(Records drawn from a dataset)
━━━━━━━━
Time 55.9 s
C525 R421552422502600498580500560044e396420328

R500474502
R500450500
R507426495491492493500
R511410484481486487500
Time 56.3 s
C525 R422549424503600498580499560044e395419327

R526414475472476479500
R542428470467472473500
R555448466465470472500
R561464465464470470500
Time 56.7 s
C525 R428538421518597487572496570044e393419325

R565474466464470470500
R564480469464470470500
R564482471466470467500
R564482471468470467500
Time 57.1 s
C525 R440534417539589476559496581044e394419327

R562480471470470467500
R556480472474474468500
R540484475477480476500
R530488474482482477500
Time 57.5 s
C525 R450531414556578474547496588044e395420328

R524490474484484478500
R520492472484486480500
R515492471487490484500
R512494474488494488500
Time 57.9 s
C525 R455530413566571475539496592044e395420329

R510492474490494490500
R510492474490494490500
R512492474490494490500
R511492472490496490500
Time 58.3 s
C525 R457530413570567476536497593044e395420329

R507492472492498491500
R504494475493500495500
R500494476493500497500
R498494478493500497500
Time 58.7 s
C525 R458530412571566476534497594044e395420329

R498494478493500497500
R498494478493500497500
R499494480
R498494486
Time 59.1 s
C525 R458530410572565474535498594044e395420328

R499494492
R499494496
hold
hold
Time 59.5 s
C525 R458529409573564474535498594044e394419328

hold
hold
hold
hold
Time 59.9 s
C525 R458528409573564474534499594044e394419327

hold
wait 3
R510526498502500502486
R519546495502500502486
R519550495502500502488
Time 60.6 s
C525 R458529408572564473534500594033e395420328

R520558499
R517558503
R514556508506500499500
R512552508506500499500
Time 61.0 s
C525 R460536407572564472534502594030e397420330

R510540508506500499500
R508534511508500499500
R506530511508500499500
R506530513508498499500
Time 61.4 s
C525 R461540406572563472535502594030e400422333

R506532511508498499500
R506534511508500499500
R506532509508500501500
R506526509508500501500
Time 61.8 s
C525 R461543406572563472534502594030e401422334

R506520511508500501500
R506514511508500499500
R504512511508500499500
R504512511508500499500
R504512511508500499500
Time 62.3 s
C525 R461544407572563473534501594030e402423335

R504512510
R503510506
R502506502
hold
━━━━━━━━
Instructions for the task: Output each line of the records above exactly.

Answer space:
Time 55.9 s
C525 R421552422502600498580500560044e396420328

R500474502
R500450500
R507426495491492493500
R511410484481486487500
Time 56.3 s
C525 R422549424503600498580499560044e395419327

R526414475472476479500
R542428470467472473500
R555448466465470472500
R561464465464470470500
Time 56.7 s
C525 R428538421518597487572496570044e393419325

R565474466464470470500
R564480469464470470500
R564482471466470467500
R564482471468470467500
Time 57.1 s
C525 R440534417539589476559496581044e394419327

R562480471470470467500
R556480472474474468500
R540484475477480476500
R530488474482482477500
Time 57.5 s
C525 R450531414556578474547496588044e395420328

R524490474484484478500
R520492472484486480500
R515492471487490484500
R512494474488494488500
Time 57.9 s
C525 R455530413566571475539496592044e395420329

R510492474490494490500
R510492474490494490500
R512492474490494490500
R511492472490496490500
Time 58.3 s
C525 R457530413570567476536497593044e395420329

R507492472492498491500
R504494475493500495500
R500494476493500497500
R498494478493500497500
Time 58.7 s
C525 R458530412571566476534497594044e395420329

R498494478493500497500
R498494478493500497500
R499494480
R498494486
Time 59.1 s
C525 R458530410572565474535498594044e395420328

R499494492
R499494496
hold
hold
Time 59.5 s
C525 R458529409573564474535498594044e394419328

hold
hold
hold
hold
Time 59.9 s
C525 R458528409573564474534499594044e394419327

hold
wait 3
R510526498502500502486
R519546495502500502486
R519550495502500502488
Time 60.6 s
C525 R458529408572564473534500594033e395420328

R520558499
R517558503
R514556508506500499500
R512552508506500499500
Time 61.0 s
C525 R460536407572564472534502594030e397420330

R510540508506500499500
R508534511508500499500
R506530511508500499500
R506530513508498499500
Time 61.4 s
C525 R461540406572563472535502594030e400422333

R506532511508498499500
R506534511508500499500
R506532509508500501500
R506526509508500501500
Time 61.8 s
C525 R461543406572563472534502594030e401422334

R506520511508500501500
R506514511508500499500
R504512511508500499500
R504512511508500499500
R504512511508500499500
Time 62.3 s
C525 R461544407572563473534501594030e402423335

R504512510
R503510506
R502506502
hold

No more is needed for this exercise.